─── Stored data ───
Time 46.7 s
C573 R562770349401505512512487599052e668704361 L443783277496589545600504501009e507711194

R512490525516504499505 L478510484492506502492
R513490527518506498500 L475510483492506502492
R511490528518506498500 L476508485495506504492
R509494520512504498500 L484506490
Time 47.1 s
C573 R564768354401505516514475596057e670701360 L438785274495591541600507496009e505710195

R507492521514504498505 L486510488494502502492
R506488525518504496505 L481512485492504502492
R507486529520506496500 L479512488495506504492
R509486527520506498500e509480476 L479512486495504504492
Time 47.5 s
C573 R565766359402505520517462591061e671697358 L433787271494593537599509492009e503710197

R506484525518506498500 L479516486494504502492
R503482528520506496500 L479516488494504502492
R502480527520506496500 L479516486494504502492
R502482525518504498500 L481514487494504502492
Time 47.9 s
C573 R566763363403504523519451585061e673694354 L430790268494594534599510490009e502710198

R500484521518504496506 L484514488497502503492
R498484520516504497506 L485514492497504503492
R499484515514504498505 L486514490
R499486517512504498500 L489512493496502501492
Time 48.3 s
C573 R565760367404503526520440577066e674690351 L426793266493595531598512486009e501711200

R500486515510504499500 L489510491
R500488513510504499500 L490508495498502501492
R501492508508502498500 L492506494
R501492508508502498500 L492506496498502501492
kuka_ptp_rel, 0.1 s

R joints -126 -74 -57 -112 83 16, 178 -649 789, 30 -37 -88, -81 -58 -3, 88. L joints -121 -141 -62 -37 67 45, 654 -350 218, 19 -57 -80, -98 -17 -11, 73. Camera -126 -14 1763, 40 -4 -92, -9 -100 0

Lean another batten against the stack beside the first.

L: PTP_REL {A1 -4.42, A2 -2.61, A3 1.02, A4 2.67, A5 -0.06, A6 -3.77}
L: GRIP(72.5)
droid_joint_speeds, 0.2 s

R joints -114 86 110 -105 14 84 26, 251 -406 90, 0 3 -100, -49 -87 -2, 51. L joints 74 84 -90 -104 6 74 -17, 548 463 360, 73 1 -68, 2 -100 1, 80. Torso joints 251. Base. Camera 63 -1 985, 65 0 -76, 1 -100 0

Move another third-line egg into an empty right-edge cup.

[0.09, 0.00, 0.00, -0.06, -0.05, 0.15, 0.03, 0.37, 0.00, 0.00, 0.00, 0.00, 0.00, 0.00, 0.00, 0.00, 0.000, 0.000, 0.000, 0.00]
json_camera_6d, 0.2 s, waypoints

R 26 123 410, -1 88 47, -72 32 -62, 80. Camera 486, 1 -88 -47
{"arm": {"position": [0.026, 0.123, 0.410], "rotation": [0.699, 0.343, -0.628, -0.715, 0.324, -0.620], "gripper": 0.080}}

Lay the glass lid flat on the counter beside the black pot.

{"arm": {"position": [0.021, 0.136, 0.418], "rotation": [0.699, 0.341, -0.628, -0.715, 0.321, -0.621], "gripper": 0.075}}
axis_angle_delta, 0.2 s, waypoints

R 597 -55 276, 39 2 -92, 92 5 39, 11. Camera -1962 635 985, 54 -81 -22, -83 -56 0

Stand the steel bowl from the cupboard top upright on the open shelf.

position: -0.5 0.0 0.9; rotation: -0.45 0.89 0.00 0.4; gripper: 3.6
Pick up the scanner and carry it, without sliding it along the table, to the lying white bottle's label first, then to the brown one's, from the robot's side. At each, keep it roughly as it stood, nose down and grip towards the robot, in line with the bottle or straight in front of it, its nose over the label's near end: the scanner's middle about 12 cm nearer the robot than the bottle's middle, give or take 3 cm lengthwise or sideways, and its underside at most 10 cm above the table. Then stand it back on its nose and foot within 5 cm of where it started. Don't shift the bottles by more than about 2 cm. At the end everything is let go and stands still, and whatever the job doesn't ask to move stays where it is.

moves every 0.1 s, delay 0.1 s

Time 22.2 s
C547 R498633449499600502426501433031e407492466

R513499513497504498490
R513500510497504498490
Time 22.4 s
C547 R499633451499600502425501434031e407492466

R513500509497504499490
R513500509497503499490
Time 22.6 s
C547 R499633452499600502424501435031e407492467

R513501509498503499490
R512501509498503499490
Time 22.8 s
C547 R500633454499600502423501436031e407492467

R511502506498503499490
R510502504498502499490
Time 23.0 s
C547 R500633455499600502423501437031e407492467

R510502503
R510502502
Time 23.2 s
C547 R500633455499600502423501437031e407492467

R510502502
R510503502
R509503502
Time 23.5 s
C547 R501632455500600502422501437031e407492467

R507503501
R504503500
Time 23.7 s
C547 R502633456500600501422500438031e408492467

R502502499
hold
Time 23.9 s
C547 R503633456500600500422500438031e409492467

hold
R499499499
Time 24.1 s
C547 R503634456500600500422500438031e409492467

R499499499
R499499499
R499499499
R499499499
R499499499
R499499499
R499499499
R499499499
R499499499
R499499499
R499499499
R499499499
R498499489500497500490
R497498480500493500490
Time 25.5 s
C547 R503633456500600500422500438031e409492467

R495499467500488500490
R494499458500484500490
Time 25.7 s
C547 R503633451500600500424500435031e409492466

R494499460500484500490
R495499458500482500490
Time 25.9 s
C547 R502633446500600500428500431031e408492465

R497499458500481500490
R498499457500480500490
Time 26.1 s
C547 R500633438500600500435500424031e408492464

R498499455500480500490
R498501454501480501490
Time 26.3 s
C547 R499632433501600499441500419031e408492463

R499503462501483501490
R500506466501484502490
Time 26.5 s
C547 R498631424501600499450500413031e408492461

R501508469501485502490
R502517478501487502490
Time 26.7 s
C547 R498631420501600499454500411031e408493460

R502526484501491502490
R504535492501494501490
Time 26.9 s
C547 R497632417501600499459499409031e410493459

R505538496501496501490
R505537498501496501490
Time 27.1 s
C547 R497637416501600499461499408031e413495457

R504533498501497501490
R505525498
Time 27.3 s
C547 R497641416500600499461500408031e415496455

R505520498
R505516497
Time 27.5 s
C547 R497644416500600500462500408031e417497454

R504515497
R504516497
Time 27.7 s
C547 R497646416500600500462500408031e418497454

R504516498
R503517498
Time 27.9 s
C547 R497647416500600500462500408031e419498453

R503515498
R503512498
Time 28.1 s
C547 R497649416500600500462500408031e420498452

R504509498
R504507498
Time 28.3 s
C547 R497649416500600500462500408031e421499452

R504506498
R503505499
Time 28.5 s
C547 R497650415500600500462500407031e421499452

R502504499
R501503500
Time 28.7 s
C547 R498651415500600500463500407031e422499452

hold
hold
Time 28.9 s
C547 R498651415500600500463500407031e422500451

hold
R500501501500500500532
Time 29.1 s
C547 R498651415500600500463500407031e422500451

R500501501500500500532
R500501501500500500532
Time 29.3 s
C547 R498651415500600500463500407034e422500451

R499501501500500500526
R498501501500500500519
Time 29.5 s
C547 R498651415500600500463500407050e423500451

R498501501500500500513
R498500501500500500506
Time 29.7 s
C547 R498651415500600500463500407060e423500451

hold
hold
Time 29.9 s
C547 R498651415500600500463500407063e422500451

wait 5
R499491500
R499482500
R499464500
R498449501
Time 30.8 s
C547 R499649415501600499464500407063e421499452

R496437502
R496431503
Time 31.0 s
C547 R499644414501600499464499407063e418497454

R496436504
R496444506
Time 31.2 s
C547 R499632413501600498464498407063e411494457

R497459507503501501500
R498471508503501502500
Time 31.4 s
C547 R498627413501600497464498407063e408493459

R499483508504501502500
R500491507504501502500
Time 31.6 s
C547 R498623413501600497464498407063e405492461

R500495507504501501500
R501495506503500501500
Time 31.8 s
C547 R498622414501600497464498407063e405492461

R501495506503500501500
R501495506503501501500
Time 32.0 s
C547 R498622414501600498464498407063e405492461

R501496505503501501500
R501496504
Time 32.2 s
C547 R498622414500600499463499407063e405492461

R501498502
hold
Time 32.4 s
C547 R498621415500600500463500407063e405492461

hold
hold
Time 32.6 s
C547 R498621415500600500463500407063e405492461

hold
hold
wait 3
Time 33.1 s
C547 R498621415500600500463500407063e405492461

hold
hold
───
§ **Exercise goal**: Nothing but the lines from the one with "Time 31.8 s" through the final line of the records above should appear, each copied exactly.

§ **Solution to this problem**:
Time 31.8 s
C547 R498622414501600497464498407063e405492461

R501495506503500501500
R501495506503501501500
Time 32.0 s
C547 R498622414501600498464498407063e405492461

R501496505503501501500
R501496504
Time 32.2 s
C547 R498622414500600499463499407063e405492461

R501498502
hold
Time 32.4 s
C547 R498621415500600500463500407063e405492461

hold
hold
Time 32.6 s
C547 R498621415500600500463500407063e405492461

hold
hold
wait 3
Time 33.1 s
C547 R498621415500600500463500407063e405492461

hold
hold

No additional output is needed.